Hardware block diagram

Figure 11 shows one of the microphone boards designed. Each microphone board has its own preamplifier circuit, which is powered by the sound card at 4.3 V. The main electronic components on the top side of the board include the omnidirectional microphone (CUI CMA-4544PF-W) and the preamplifier (STMicroelectronics TS472). The frequency response of the electret microphone is relatively flat from 20 Hz to 20 kHz. The back side of the board is composed of the RJ-11 connector (low-cost standard telephone jack style) and a potentiometer for easy preamplifier gain adjustment. Parallel insertion of the RJ-11 connector prevents the power line from making contact with the data line when insertion occurs, making the connection hot pluggable. Signals are mapped to the RJ-11 connector lines such that a standard telephone cable can be used. The connector also has a latch mechanism, which ensures reliable physical connections. The preamplifier has a high signal-to-noise ratio (more than 70 dB according to the TS472 datasheet), differential input and output channels and a maximum closed loop gain of approximately 40 dB, required to obtain a peak-to-peak amplitude of 4.3 V at the output. This maximizes the dynamic range of the codecs used by the sound card. Moreover, the microphone preamplifiers are positioned as close as possible to the electret microphone in order to reduce the effects of electromagnetic interference and to preserve a good signal-to-noise ratio.

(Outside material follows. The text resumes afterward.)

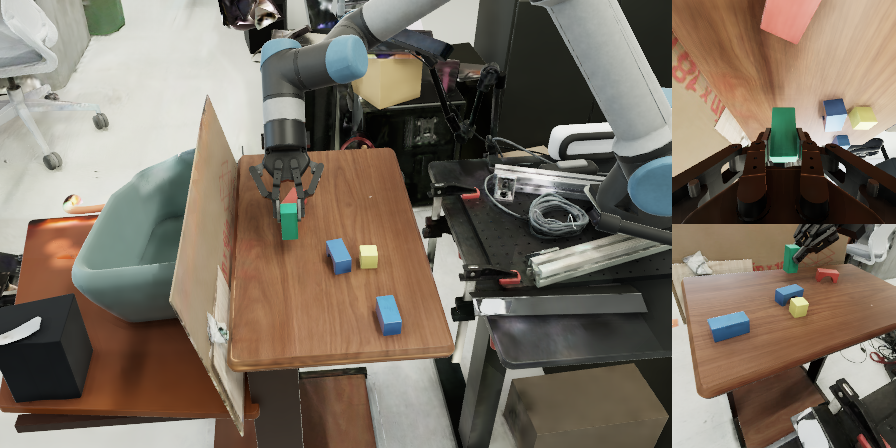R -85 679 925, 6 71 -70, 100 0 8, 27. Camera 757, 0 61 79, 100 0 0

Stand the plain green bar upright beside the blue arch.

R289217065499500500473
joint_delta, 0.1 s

To design the sound card, the first step was to choose the hardware interface to be used. The USB 2.0 High-Speed interface is a good choice because it is more commonly available compared to FireWire, and can be used directly to power the sound card unlike the standard Ethernet ports. The USB 2.0 transfer rate reaches 480 Mbits/sec, which is sufficient to transfer the raw (uncompressed) data of eight microphones and one stereo output. Recently introduced, the USB Audio Class 2.0 standard (Knapen 2006) includes more channels and better sampling resolutions and rates compared to Audio Class 1.0. The total consumption of the system must not exceed 2.5 W (500 mA @ 5V) for normal USB configuration. The design is based on the XMOS USB Audio 2.0 Multichannel Reference Design (XMOS ltd 2012) to meet the power and interface requirements. This standard is convenient as it is automatically supported by standard drivers (ALSA for Linux, CoreAudio for OSX). On Windows platforms, a third party driver provided by XMOS partners is used because the USB Audio Class 2.0 is not yet supported natively. The XMOS is strictly used to operate the codec and forward the sound stream to the host computer (no processing is performed by the sound card).

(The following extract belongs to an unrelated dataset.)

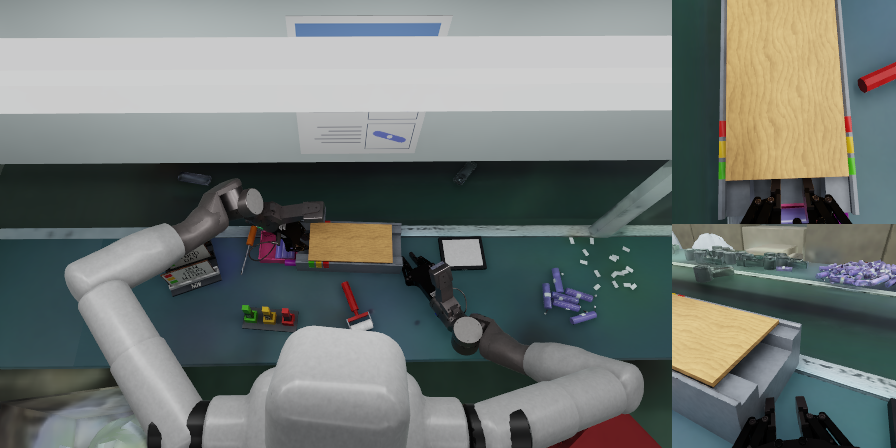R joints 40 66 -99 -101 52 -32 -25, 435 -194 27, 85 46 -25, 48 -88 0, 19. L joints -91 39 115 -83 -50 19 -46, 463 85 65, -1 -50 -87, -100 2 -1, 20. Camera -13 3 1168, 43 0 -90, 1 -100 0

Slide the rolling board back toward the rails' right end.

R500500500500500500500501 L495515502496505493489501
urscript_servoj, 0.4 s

Figure 12 shows a block diagram of the hardware implementation. The analog signal coming from the microphones is transmitted in differential mode to the codecs. Differential mode is preferred to single-ended signalling because of noise immunity and because it increases the dynamic range of the analog/digital converter of the codec. Since the sound card is designed to operate on a robot, many external devices can induce electromagnetic interference in the transmitted signal. Twisted pairs for differential signal transmission distribute the interference and a differential amplifier rejects the common mode noise, which minimizes the effect of overall electromagnetic interference.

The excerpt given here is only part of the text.